Source: University of Kansas

New research from the University of Kansas uses network science to determine why people make mistakes when lip reading.

Michael Vitevitch, professor of speech-language-hearing at KU, and his co-authors created a visual map of around 20,000 words in English, hoping to better grasp why some words are more difficult to lip-read than others.

The results appear in the Journal of the Acoustical Society of America. Findings could improve training for lip readers and boost the capacity for artificial intelligence to read lips and provide transcription and other digital services.

“What we looked at in this study is how people basically read lips, how accurate they are and, more specifically, what kinds of mistakes they make,” Vitevitch said. “A lot of previous work looked at how accurate people were and didn’t necessarily look at the characteristics of the errors themselves. There’s a lot to be learned from the mistakes you make, and that was the approach we took.”

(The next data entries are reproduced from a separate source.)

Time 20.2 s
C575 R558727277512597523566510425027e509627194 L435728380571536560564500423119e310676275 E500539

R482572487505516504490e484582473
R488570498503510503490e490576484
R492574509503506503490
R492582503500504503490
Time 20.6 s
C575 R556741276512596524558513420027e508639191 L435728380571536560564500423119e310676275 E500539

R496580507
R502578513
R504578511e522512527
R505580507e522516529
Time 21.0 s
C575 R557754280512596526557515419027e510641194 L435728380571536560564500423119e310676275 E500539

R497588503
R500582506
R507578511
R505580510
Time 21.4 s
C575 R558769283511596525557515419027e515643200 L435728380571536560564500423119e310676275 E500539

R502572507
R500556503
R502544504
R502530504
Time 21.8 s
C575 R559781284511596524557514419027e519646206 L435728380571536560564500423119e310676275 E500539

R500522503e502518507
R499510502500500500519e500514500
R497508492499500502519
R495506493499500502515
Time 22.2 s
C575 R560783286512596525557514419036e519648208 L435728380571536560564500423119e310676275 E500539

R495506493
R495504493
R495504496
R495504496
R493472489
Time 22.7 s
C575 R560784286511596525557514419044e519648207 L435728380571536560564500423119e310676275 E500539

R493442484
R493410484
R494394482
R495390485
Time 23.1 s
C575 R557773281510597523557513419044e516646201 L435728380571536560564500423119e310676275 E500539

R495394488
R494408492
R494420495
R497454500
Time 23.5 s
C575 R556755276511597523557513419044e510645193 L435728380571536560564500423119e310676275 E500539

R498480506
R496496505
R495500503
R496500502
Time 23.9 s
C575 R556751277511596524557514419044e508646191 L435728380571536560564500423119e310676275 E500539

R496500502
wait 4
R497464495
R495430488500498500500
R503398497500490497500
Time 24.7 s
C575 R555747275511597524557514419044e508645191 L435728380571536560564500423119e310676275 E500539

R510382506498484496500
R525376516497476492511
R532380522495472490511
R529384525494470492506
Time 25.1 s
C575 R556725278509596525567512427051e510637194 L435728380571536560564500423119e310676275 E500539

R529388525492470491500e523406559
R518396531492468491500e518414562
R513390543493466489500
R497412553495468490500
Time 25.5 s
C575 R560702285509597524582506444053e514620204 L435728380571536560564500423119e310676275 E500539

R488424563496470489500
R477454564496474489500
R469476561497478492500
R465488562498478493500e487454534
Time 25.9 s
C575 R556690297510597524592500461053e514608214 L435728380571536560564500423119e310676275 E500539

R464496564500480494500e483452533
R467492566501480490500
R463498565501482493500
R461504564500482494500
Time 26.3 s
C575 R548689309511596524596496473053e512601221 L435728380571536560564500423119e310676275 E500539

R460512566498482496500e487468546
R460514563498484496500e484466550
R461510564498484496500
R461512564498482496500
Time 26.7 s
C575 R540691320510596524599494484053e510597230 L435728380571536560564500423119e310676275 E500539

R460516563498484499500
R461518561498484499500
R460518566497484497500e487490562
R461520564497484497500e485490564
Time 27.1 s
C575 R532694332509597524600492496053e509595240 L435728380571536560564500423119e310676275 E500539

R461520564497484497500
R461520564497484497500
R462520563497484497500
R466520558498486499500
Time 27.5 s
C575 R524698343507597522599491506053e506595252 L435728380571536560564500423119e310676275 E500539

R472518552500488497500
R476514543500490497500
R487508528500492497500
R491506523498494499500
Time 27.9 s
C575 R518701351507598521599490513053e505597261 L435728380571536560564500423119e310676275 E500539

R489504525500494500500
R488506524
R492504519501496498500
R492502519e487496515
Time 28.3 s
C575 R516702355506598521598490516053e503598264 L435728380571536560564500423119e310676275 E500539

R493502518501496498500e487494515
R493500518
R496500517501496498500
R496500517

While previous work on lip reading examined errors, much of that research was done by spoken-language researchers who focused on phonemes — the sounds in a language — and on how close participants were to the word as it sounds.

Vitevitch took a different approach.

“We focused on the visual characteristics,” he said. “Instead of looking at how many sounds of the word people got, we looked at how many of the visual characteristics, which we call ‘visemes’ (the visual equivalent of a phoneme), they got. We focused on what you’re getting from the lips, jaw and mouth without using auditory sound. You’re just trying to get the information from what you’re seeing.”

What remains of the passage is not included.